The United States, which often has double standards on global affairs due to its "empire mentality", would be "the last country" that can lecture other countries about international law, a prominent American lawyer told Xinhua.
"We (The U.S.) expect other countries to comply with international decrees but we don't, because we don't feel like it," Bruce Fein, a veteran constitutional and international law attorney, said in a recent interview with Xinhua. "There is a double standard here. It's glaring."
Fein criticized the U.S. for refraining as much as it can from adhering to international instruments that would limit its ability to "act just based upon sheer power." "We figure why we should bind ourselves at all? We will just do whatever we want," he said.
An arbitral tribunal last week issued the so-called award on the South China Sea arbitration case unilaterally initiated by the former Philippine government. The U.S. has said that the award was binding on both parties and expected both China and the Philippines to comply with their obligations under it.

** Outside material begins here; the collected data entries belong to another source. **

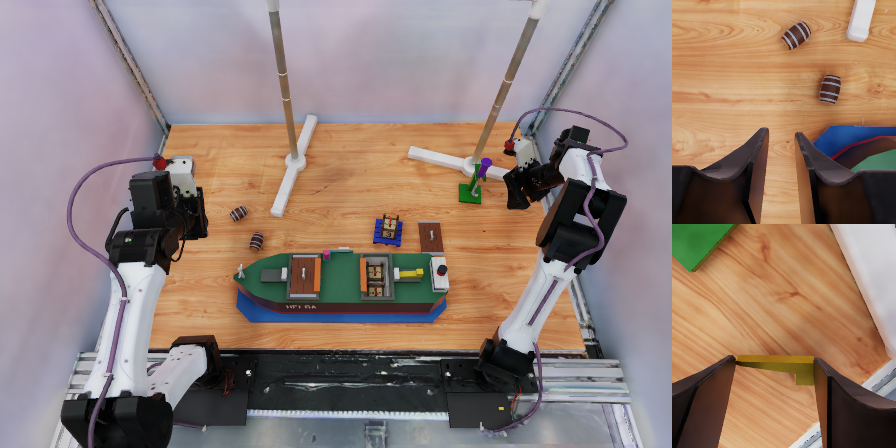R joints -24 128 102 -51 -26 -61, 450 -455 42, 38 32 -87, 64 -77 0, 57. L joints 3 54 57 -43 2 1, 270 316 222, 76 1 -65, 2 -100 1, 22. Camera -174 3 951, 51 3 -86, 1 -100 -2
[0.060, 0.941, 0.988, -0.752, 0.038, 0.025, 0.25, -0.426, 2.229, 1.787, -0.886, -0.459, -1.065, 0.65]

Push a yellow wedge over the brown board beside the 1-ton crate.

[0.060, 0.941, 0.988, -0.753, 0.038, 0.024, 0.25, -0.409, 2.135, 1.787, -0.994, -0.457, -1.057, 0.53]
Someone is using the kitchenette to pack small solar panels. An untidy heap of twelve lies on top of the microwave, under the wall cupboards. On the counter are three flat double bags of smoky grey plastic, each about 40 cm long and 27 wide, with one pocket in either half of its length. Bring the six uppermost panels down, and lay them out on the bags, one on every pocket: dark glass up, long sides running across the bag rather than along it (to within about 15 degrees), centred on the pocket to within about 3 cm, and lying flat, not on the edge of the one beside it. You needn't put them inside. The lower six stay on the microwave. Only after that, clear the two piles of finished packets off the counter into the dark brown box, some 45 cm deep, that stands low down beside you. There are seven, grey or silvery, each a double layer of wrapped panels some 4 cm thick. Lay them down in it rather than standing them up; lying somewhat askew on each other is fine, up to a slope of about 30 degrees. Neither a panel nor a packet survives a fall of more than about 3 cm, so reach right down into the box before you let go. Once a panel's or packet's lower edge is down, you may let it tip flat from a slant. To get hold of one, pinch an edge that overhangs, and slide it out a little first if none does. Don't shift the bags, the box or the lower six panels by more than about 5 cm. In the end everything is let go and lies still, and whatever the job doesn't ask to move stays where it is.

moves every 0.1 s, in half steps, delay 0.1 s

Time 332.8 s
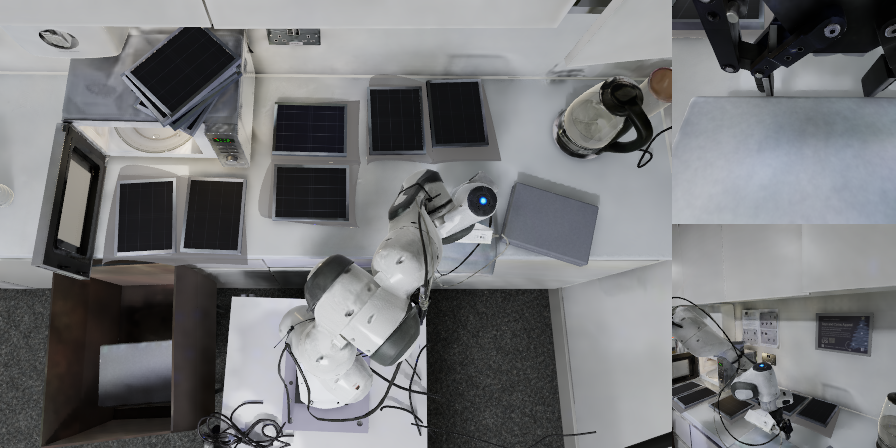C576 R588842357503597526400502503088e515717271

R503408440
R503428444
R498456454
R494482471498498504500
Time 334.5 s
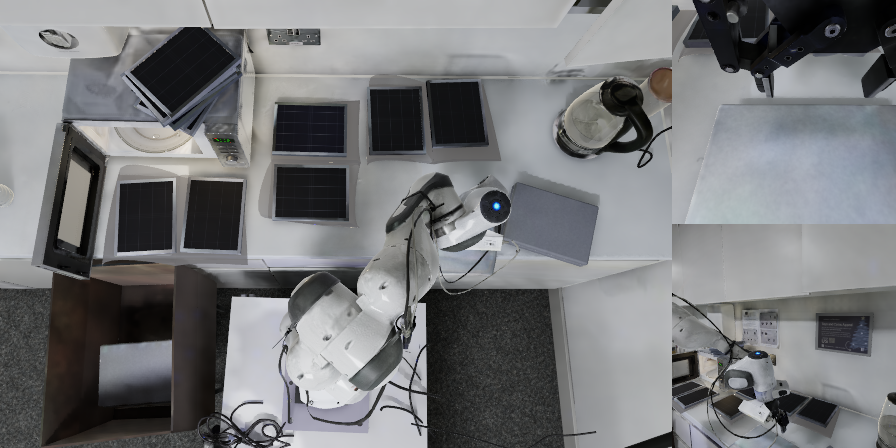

Noting that the U.S. hasn't ratified the United Nations Convention on the Law of the Sea (UNCLOS), Fein said, "How do we lecture on other countries on complying with UNCLOS? We aren't even a signatory ourselves."
In his analysis of the nature of the ruling, Fein said the tribunal was deciding "a political matter rather than a legal matter."
He pointed out that the tribunal is not a permanent court and only comes together "in an ad hoc fashion" in response to a particular case, which makes it "more political than otherwise."
"It's a situation where China itself does not have any representation," he said. "The court only heard one side of the matter. It undermines the legitimacy of the ruling."
The attorney on international law said that as a matter of custom, it's not often that countries accept international adjudications and they "pick and choose which decisions they wish to honor."
Moreover, Fein blasted what he said the U.S. attempts to "encircle" China, citing Washington's moves to increase its military presence in the Asia-Pacific region, from agreeing with South Korea to deploy a sophisticated missile defense system called THAAD, to enhancing security ties with Japan, Vietnam and the Philippines.
"What gives the United States the moral authority to police shores that are thousands of miles away?" Fein said, adding that if China meddled with affairs in the Caribbean, the U.S. would not permit that "for a second."
In recent months, U.S. warships carried out repeated operations in the adjacent waters of some Chinese islands and reefs on the excuse of exercising what Washington calls the "freedom of navigation." China has insisted that commercial and civilian vessels have never encountered problems in the region.
Comparing these U.S. maneuvers to "preemptive attack", Fein faulted the logic behind these operations.
"The fact is that they can't point to an actual obstruction of freedom of the seas, so they just say you are endangering it because you have the potential to do it," Fein said.
"The Unites States could clog the artery of commerce everywhere in the world if it wanted to," he added.
Fein also expressed worries about the rising tensions in the South China Sea region and called on the U.S. to come back to senses and abandon its mentality of exceptionalism.
To diffuse tension in the region, the primary responsibility lies with the United States, because "it is the United States that has gone way beyond the customary sphere of influence and tried to project ourselves there," Fein said.